The OSI model gives us seven distinct planes of defense. This guide applies Zero Trust principles to each layer, from physical port lockdowns to application-level API auth.

Zero Trust Across the OSI Model: Security in Every Layer

Architecture Zero Trust January 2025 • By Boney Warikozi

The OSI model provides a fundamental blueprint for network communication — from physical devices to application software. For security engineers, implementing Zero Trust means eliminating any assumption of inherent trust. Every request, packet, and session must be continuously verified and validated.

Physical & Data Link (L1–L2): The Forgotten Perimeter

Zero Trust begins at the physical layer. Access restrictions, biometric controls, and tamper-evident hardware prevent unauthorized individuals from touching infrastructure. At the data link layer, IEEE 802.1X port-based authentication ensures that only authorized endpoints can attach to switch ports. VLAN segmentation isolates device groups, making lateral movement expensive for attackers who breach one segment.

Network Layer (L3): Microsegment Everything

Zero Trust at L3 mandates per-packet verification. Microsegmentation carves the network into fine-grained zones, so an attacker who compromises one workload cannot freely reach another. Next-generation firewalls perform deep packet inspection. IDS/IPS systems flag anomalous traffic in real time. Software-defined networking enables dynamic policy enforcement that adapts to threat signals.

Transport Layer (L4): Encrypt & Authenticate In-Transit

Mutual TLS (mTLS) replaces one-way trust with bidirectional certificate validation — clients prove who they are, servers prove who they are, and every session is encrypted end-to-end. TLS 1.3 eliminates weak cipher suites and removes risky renegotiation features.

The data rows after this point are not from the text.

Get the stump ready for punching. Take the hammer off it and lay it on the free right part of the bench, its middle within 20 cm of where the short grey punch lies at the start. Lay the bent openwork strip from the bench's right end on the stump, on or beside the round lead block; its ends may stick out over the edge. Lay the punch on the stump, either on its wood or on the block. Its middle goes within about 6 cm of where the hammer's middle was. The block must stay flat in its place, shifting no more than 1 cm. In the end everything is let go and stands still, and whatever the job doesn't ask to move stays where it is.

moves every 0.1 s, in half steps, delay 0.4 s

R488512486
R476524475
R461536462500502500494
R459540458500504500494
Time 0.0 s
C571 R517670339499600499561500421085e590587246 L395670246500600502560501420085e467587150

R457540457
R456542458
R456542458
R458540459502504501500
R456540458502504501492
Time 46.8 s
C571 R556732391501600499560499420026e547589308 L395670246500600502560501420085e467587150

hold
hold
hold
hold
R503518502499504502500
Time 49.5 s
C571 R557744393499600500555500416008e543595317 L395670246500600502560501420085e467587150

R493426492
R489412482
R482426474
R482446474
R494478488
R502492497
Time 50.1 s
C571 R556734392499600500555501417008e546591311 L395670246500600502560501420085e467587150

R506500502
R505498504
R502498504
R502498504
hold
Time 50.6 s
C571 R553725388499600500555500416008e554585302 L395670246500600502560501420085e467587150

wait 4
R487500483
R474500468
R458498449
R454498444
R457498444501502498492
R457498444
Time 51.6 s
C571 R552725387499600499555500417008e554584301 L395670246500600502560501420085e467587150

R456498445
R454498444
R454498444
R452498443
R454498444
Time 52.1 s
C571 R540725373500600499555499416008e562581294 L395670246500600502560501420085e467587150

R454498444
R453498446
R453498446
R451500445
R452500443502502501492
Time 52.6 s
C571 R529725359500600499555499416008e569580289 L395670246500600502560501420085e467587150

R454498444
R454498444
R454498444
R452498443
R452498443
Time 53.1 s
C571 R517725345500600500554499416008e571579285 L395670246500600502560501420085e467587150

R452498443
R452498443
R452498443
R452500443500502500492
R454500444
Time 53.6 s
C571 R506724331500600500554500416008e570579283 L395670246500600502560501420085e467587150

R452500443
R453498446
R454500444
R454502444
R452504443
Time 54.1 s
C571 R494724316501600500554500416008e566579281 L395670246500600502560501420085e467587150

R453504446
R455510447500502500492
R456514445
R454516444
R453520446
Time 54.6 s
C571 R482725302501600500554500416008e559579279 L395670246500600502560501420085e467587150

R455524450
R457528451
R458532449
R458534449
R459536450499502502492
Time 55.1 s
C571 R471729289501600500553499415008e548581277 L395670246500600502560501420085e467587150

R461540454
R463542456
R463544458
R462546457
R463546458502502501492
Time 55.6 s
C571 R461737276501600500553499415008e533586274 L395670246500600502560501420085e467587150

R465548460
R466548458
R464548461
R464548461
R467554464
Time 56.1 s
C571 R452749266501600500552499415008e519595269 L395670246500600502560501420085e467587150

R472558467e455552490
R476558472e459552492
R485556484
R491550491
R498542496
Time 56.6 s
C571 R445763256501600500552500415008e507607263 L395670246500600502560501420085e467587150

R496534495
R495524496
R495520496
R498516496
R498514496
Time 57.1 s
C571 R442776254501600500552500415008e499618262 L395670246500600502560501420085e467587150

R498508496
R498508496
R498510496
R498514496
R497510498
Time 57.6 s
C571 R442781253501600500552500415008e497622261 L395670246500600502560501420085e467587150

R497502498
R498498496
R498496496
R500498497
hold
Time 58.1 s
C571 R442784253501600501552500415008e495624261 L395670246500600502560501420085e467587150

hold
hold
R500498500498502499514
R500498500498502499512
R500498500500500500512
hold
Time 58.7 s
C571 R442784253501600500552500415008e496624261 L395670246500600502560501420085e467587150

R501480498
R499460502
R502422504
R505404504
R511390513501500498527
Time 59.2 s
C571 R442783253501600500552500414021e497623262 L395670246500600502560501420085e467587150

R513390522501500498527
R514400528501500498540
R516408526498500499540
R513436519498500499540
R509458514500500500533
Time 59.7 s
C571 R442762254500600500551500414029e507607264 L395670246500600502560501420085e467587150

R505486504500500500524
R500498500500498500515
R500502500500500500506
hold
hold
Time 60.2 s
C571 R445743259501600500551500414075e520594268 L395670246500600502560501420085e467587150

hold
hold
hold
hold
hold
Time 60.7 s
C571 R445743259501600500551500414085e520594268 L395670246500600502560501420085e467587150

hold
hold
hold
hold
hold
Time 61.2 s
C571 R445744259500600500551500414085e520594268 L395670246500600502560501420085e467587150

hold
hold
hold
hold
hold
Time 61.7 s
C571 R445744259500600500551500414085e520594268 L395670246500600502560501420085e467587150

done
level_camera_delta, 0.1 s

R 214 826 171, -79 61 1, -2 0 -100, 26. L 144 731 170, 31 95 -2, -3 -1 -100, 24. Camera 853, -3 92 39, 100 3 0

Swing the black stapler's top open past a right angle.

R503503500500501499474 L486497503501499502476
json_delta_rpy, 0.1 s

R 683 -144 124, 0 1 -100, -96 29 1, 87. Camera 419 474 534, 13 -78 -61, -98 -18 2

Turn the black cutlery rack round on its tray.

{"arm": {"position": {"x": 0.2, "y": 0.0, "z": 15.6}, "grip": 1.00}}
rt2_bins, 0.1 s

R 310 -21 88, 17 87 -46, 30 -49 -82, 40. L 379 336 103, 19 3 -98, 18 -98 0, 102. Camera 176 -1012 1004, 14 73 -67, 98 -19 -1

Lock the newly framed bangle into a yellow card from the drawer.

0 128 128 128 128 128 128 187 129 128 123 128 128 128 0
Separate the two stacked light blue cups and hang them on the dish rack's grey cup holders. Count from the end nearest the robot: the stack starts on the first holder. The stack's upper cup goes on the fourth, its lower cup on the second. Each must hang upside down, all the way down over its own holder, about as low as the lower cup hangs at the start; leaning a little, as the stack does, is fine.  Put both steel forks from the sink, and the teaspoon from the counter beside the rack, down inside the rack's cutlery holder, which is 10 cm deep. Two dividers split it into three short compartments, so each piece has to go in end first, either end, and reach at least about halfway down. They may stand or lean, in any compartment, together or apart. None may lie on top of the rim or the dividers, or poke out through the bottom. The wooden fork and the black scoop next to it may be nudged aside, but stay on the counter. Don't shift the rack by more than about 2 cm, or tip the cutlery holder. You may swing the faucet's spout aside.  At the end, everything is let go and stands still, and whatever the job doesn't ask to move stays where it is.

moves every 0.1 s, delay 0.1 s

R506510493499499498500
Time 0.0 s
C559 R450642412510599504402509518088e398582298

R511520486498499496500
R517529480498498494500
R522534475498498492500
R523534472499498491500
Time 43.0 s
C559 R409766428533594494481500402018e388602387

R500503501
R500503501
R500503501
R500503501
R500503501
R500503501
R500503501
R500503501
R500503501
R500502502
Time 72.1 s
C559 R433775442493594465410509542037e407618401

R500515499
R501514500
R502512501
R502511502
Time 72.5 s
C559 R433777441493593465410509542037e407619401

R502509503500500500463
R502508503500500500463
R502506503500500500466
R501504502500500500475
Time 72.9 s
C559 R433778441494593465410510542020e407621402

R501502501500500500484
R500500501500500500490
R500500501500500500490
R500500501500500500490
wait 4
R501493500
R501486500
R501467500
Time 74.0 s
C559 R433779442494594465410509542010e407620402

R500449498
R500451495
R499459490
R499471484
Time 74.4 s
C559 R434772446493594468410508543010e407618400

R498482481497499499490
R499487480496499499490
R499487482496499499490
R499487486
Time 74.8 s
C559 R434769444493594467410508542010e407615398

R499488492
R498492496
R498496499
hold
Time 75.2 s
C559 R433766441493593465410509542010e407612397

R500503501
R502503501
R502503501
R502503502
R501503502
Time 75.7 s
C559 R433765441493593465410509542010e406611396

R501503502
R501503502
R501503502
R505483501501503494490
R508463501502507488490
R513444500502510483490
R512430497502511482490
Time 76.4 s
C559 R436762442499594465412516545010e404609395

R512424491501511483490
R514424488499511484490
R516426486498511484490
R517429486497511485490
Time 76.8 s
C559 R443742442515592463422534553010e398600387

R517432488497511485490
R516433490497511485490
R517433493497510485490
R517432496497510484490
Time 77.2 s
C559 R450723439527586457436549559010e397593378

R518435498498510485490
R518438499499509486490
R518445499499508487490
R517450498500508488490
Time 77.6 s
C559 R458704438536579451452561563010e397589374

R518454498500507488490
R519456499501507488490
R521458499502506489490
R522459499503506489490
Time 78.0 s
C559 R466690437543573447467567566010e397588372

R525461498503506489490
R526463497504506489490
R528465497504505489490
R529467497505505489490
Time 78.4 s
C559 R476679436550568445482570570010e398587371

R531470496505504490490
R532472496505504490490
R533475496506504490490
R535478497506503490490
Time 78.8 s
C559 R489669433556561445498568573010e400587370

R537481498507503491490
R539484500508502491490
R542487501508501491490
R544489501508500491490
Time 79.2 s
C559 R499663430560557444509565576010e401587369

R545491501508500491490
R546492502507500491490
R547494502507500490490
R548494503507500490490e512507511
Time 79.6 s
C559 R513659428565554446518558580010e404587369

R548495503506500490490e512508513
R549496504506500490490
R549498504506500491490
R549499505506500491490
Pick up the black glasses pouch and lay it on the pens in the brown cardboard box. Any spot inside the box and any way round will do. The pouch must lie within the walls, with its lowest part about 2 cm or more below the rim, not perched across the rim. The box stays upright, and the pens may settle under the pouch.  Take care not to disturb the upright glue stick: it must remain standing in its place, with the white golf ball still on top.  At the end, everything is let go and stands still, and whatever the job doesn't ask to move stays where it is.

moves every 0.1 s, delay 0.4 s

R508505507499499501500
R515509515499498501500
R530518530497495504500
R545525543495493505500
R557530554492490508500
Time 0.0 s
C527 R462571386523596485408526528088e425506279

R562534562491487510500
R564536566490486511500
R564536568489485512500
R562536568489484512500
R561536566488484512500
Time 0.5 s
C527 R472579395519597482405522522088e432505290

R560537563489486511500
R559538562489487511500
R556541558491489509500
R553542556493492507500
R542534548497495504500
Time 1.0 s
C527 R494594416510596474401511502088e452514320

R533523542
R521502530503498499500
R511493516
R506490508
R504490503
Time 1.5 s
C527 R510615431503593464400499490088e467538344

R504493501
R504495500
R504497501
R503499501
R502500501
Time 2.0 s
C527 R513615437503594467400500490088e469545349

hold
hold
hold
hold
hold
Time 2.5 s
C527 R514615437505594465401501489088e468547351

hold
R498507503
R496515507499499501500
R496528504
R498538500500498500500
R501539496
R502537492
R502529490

Certificate transparency logs provide auditable proof of certificate issuance.

Session, Presentation & Application (L5–L7): Trust Nothing, Verify Everything

Short-lived sessions with continuous re-authentication prevent token hijacking. Behavioral analytics flag session anomalies — logins from unusual geos, access at odd hours, or excessive data transfers. At the application layer, Zero Trust means OAuth 2.0 scopes, strict API gateway policies, content security policies, and rigorous input sanitization. Every user action is logged, every API call is rate-limited and authenticated.

✓ Key Takeaway

Zero Trust is not a product you deploy — it's a philosophy you architect. Applying it at every OSI layer creates defense-in-depth where a breach at one layer does not cascade into a catastrophic compromise across the entire network.